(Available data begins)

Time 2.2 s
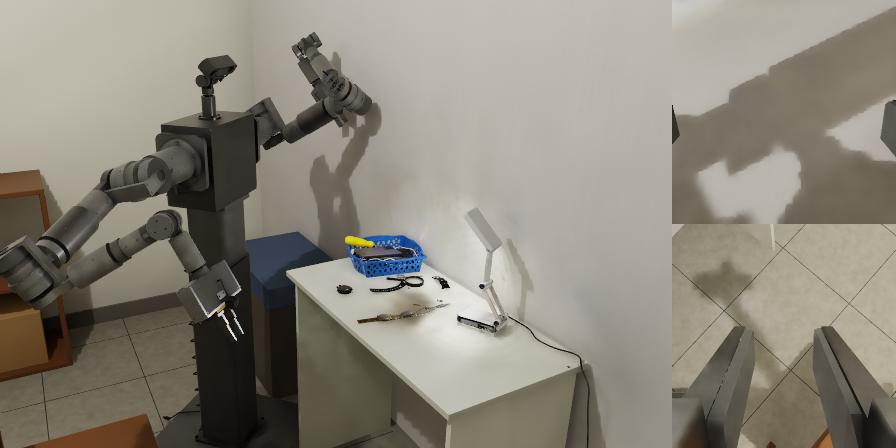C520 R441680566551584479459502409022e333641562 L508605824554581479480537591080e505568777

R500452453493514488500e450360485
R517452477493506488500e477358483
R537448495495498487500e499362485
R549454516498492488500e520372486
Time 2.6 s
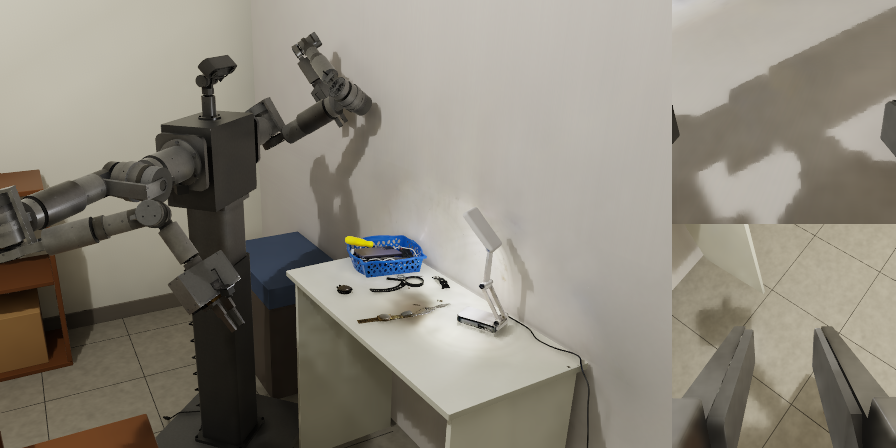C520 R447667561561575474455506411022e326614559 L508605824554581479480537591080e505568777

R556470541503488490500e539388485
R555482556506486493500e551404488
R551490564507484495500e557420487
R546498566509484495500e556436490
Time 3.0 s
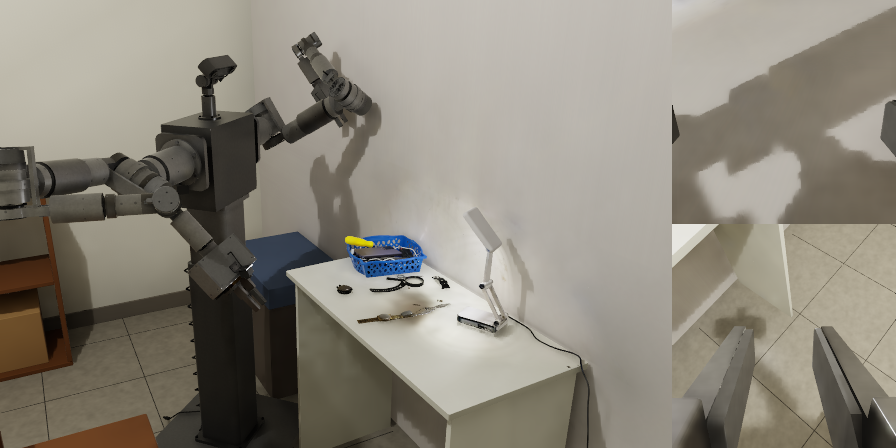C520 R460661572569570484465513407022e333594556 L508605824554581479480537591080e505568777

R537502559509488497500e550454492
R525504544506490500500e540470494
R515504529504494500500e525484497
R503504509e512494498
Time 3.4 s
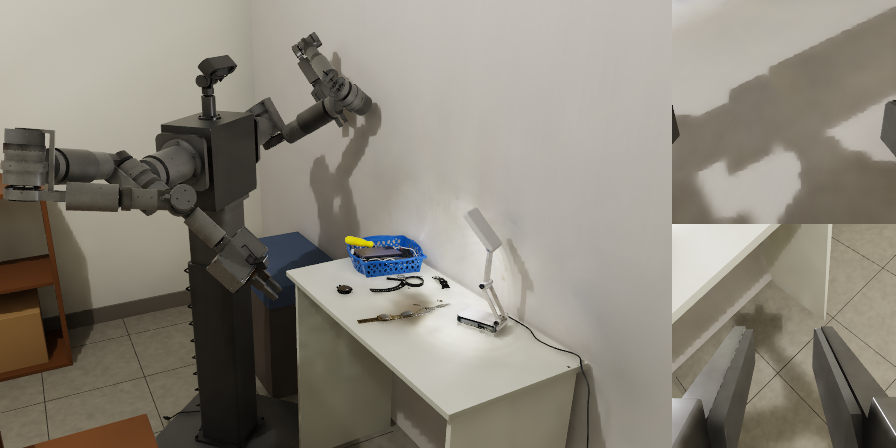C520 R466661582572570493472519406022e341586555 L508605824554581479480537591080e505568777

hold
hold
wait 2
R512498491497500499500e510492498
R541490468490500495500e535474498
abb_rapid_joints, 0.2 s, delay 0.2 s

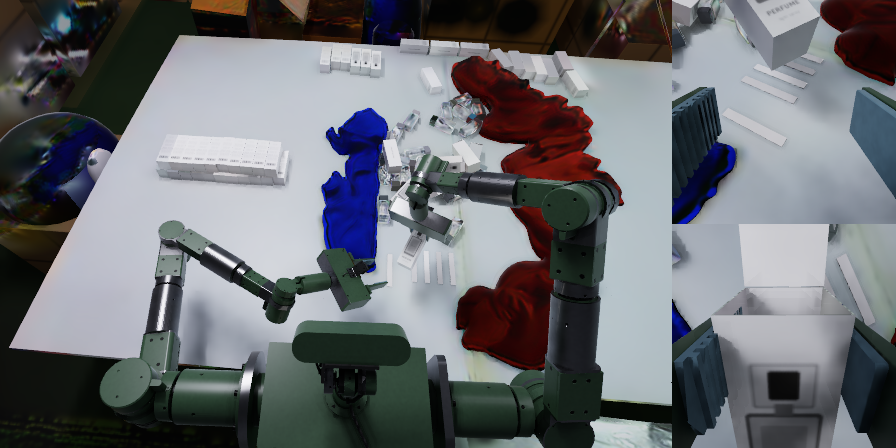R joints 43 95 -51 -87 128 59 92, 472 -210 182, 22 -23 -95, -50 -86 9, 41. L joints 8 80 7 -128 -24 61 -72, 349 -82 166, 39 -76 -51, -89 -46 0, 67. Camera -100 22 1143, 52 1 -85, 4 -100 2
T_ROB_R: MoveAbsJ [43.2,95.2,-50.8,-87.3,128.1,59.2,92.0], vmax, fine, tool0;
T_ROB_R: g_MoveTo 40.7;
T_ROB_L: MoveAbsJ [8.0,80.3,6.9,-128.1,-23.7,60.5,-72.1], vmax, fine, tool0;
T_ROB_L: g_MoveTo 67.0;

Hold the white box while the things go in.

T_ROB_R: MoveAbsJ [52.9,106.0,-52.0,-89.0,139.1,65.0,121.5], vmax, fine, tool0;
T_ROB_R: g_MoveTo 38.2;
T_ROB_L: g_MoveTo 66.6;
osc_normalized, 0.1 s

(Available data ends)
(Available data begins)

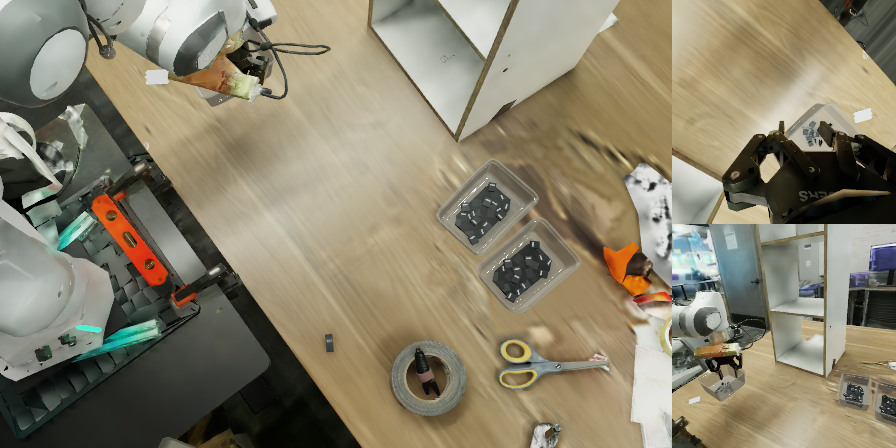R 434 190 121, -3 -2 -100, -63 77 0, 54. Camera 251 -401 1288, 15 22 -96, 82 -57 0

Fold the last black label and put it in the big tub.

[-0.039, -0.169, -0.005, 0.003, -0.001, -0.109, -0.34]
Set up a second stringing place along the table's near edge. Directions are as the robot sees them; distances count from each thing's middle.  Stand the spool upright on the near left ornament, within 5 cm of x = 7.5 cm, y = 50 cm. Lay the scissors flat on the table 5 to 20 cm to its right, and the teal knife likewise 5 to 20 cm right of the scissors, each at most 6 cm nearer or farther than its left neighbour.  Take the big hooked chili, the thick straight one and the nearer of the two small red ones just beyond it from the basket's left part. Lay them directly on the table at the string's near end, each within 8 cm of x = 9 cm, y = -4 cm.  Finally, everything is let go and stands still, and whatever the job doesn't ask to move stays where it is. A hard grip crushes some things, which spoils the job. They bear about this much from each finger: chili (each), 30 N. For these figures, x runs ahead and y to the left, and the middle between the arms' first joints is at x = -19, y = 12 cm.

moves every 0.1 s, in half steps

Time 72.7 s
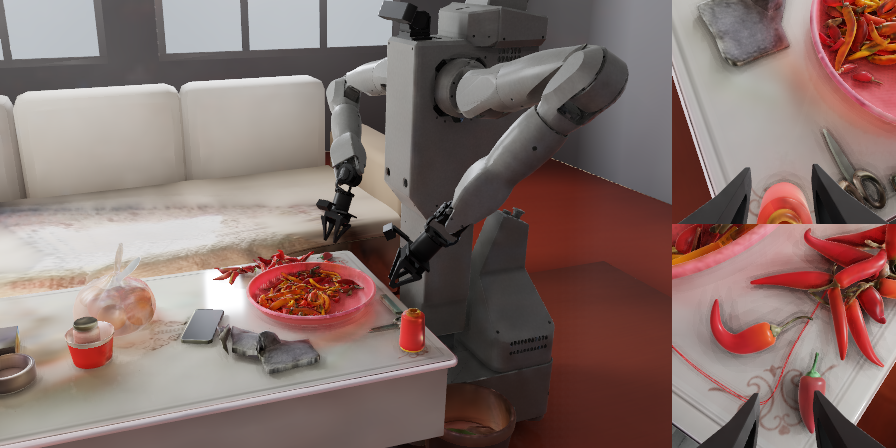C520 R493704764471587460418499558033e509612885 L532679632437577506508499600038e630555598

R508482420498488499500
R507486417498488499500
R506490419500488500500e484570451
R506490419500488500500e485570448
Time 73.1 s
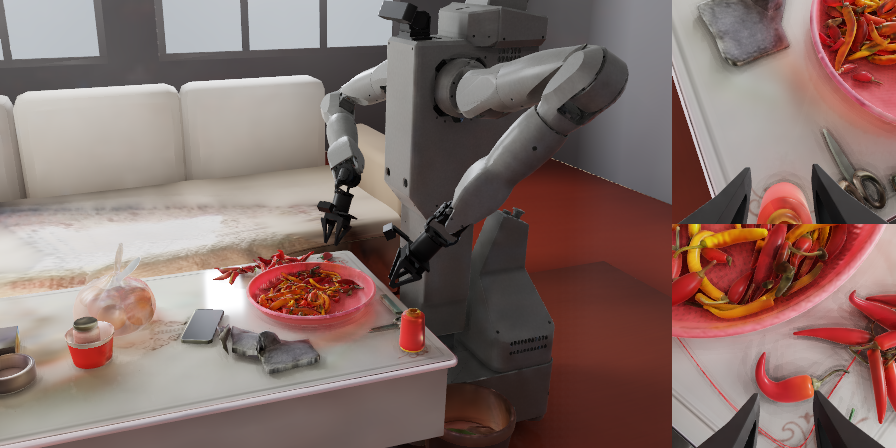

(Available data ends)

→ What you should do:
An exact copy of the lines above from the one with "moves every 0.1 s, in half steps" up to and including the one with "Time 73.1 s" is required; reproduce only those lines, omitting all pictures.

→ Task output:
moves every 0.1 s, in half steps

Time 72.7 s
C520 R493704764471587460418499558033e509612885 L532679632437577506508499600038e630555598

R508482420498488499500
R507486417498488499500
R506490419500488500500e484570451
R506490419500488500500e485570448
Time 73.1 s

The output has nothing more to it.